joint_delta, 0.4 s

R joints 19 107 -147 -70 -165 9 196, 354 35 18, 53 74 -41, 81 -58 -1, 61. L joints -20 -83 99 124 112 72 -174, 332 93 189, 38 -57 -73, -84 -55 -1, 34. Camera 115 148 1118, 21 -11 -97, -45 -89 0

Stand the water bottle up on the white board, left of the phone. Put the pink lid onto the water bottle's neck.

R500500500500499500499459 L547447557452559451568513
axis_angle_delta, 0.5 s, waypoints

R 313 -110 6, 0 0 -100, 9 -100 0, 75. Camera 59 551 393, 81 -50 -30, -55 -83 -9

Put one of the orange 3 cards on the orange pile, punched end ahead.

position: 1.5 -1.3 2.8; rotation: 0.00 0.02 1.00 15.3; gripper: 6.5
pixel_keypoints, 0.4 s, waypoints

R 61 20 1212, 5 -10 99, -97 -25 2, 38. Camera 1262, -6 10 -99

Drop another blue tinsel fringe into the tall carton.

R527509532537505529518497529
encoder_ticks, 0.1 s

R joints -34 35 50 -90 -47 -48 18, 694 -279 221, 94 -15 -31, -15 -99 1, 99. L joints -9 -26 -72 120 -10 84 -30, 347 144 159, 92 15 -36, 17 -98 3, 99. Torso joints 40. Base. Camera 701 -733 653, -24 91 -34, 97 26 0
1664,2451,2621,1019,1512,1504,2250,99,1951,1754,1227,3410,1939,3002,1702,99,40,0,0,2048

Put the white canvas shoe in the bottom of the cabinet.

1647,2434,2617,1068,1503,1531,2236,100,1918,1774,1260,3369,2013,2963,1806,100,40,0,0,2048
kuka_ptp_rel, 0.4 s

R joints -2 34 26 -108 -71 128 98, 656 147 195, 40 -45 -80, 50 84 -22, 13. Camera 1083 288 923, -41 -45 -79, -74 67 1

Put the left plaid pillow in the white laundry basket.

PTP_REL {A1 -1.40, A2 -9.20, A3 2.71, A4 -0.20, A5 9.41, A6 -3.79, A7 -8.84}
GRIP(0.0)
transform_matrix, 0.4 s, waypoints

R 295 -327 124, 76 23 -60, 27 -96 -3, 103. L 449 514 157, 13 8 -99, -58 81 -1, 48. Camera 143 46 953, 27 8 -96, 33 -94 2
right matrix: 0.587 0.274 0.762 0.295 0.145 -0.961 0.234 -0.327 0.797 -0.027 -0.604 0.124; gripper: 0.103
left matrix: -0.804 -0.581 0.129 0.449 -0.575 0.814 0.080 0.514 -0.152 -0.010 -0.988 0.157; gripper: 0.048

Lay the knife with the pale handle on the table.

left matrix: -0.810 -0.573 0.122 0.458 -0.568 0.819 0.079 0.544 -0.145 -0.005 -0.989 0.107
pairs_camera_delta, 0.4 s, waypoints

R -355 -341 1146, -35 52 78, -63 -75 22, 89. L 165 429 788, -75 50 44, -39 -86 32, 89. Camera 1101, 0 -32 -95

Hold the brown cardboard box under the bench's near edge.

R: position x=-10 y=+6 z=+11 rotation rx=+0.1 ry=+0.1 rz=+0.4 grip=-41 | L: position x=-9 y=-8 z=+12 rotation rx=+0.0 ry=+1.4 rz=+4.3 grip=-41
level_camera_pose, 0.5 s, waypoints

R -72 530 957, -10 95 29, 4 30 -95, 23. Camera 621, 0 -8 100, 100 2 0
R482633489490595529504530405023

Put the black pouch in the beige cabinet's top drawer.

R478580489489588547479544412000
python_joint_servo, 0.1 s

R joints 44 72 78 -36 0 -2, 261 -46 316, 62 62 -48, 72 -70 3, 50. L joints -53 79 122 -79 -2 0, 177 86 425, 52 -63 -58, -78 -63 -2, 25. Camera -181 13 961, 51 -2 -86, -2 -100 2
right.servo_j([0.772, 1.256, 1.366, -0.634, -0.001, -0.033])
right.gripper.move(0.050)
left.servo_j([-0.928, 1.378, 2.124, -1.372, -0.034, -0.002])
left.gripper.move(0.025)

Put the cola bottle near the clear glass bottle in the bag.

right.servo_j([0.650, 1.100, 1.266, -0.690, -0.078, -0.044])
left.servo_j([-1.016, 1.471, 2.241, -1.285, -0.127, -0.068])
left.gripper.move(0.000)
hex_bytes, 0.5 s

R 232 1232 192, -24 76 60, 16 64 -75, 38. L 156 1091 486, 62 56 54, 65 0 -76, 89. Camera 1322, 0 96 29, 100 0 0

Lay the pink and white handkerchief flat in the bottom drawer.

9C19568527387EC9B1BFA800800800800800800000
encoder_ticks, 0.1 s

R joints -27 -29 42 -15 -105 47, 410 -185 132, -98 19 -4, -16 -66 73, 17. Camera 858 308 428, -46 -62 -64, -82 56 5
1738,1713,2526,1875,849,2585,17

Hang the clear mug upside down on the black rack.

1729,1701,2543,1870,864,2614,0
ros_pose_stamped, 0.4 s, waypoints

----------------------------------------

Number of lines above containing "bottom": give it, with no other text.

2